MOLECULAR MECHANISM UNDERLYING BRAIN ASYMMETRY AND AUTISM

The brain's hemispheres exhibit profound lateralization, yet the underlying mechanisms remain elusive. Analyses of the bilateral striatum, a hub for important brain functions and a common node of autism pathophysiology, reveals significant phosphorylation asymmetries. Notably, autism spectrum disorder (ASD)-related protein SH3RF2 forms a complex with CaMKII (an ASD-associated protein) and PP1. Loss of SH3RF2 disturbs the CaMKII/PP1 “switch”, resulting in impaired functional lateralization of striatal neurons and autism-like behavior. Therefore, it reveals for the first time the molecular mechanism governing brain lateralization in mammals and links it to the development and treatment strategies of autism.

Biography
Zhiheng Xu, M.D., Ph.D., senior PI, former director of the Center for Molecular Development at the Institute of Genetics and Developmental Biology, Chinese Academy of Sciences. He received his Ph.D. from Rutgers University in 1999. From 1999 to 2005, he worked as a postdoctoral fellow/research associate at Columbia University.

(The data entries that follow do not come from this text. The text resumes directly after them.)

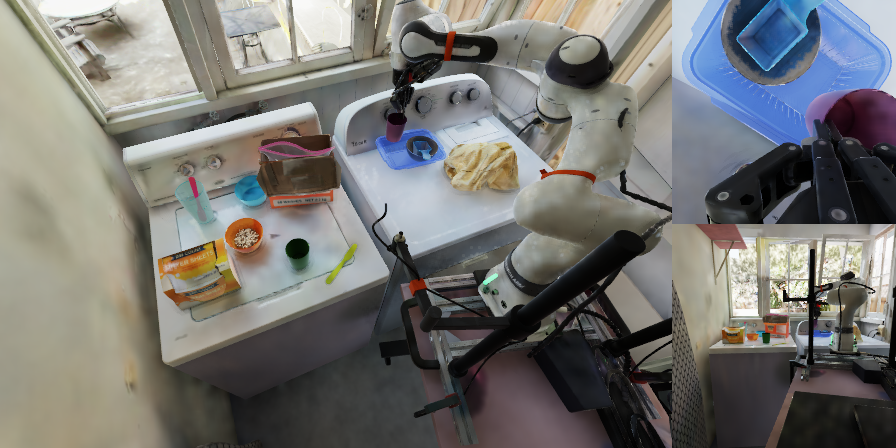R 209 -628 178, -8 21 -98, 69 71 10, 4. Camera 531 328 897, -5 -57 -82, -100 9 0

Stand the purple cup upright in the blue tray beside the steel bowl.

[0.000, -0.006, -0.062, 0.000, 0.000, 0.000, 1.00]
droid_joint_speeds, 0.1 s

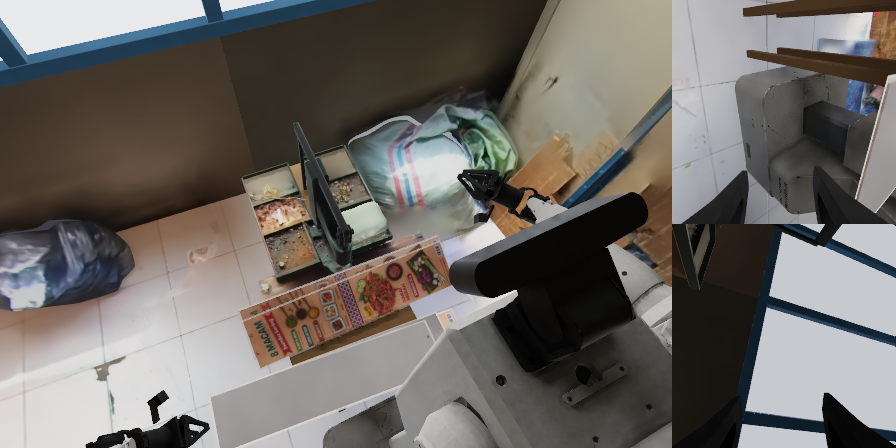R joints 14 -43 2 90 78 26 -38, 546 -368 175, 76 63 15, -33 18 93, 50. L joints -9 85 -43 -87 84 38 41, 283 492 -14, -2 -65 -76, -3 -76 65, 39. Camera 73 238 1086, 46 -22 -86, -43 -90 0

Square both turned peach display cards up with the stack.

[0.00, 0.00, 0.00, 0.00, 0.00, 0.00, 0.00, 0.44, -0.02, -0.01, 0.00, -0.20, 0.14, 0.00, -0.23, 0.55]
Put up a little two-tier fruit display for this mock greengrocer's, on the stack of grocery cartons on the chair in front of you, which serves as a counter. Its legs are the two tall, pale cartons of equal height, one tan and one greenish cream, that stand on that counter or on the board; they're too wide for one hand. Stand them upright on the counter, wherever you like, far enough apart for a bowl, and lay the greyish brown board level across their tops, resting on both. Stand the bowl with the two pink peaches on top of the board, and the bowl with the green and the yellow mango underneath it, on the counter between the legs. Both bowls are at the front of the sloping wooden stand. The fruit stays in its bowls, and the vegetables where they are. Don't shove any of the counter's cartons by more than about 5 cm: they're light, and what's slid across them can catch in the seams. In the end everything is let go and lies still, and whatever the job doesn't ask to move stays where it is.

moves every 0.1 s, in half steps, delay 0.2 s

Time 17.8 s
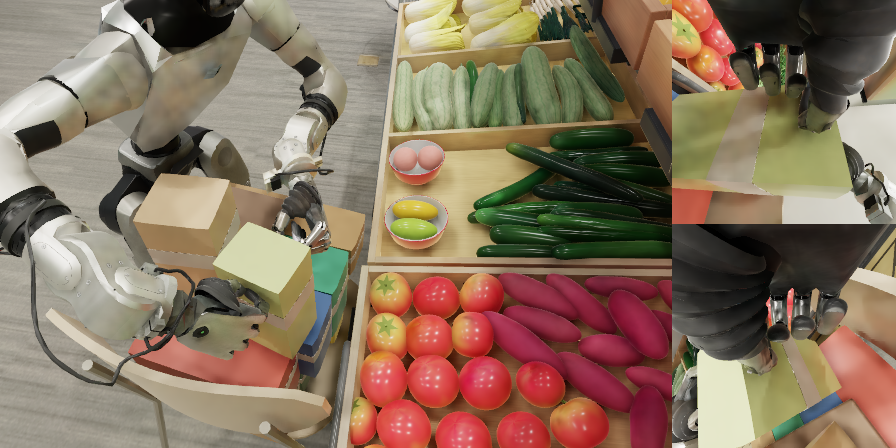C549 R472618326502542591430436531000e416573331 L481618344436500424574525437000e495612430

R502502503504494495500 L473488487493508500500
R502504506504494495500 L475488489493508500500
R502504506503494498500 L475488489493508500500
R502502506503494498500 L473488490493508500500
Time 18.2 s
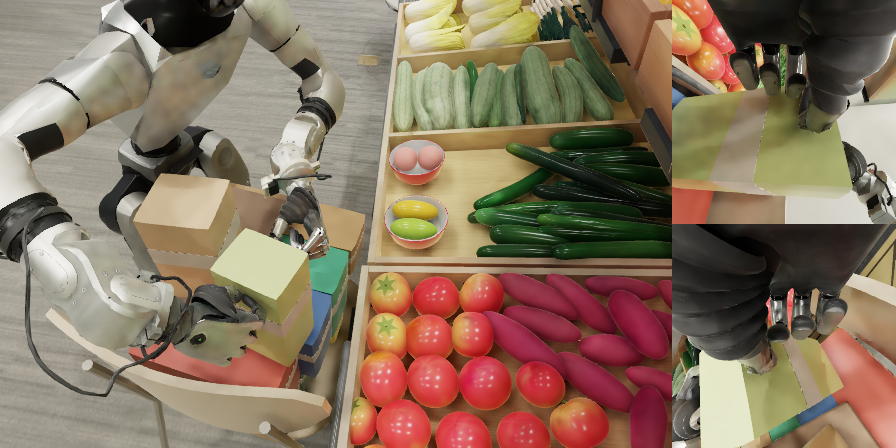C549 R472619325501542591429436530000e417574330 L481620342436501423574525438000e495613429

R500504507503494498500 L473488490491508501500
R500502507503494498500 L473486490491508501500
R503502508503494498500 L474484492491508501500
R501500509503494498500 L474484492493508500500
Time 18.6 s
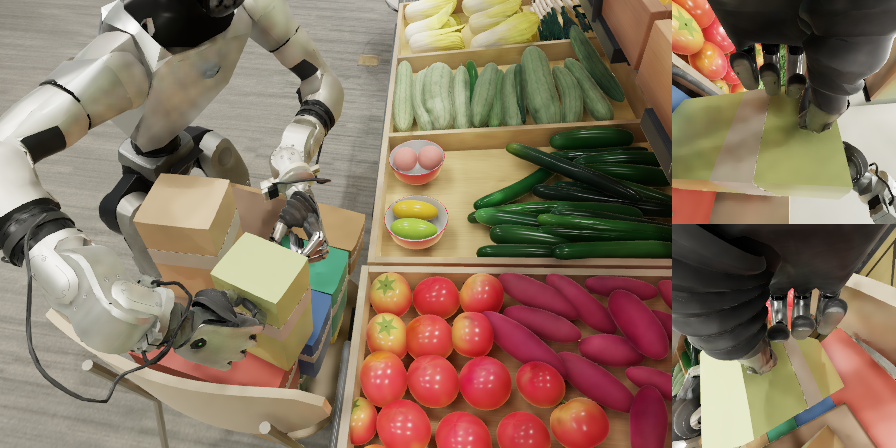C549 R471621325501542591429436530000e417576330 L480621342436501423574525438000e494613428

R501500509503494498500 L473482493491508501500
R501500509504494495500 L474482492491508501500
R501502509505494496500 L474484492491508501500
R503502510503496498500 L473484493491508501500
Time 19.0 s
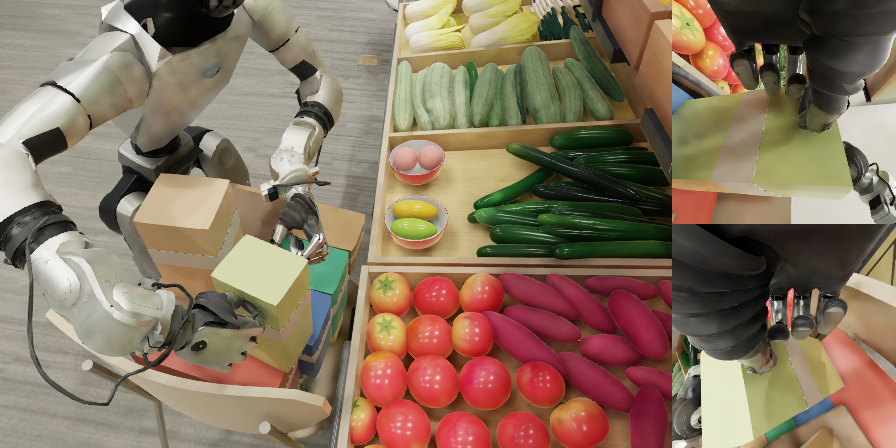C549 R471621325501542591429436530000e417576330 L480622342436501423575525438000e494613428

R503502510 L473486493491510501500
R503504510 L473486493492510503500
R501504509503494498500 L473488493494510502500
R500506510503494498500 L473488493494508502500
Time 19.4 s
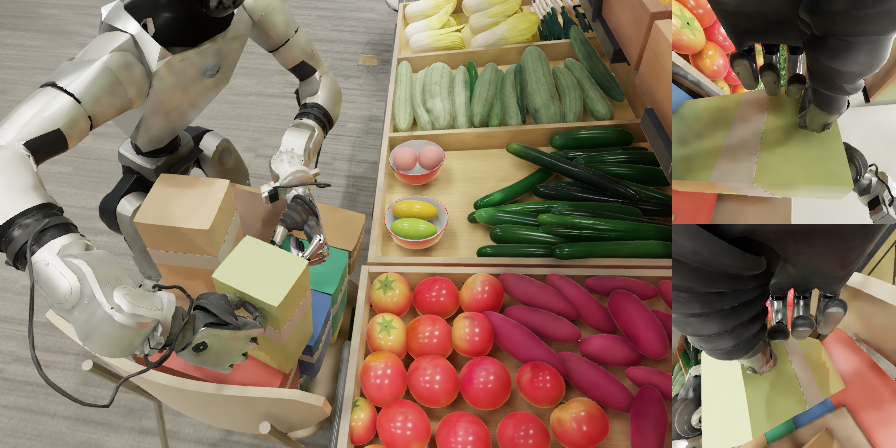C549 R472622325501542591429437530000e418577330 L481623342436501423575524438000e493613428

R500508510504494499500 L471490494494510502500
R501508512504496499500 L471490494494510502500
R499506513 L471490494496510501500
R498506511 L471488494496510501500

His research focuses on brain development and disease mechanisms. Over the past decade, he has published over 50 papers as corresponding author in journals such as Science, Cell Stem Cell, Nature Neuroscience, Immunity, Nature Metabolism, Nature Communications (5 papers), Cell Reports (5 papers), PNAS (4 papers), J Cell Biology, Cell Research (5 papers) etc. The total impact factor of his papers is >1000, and the citations are >9500 times.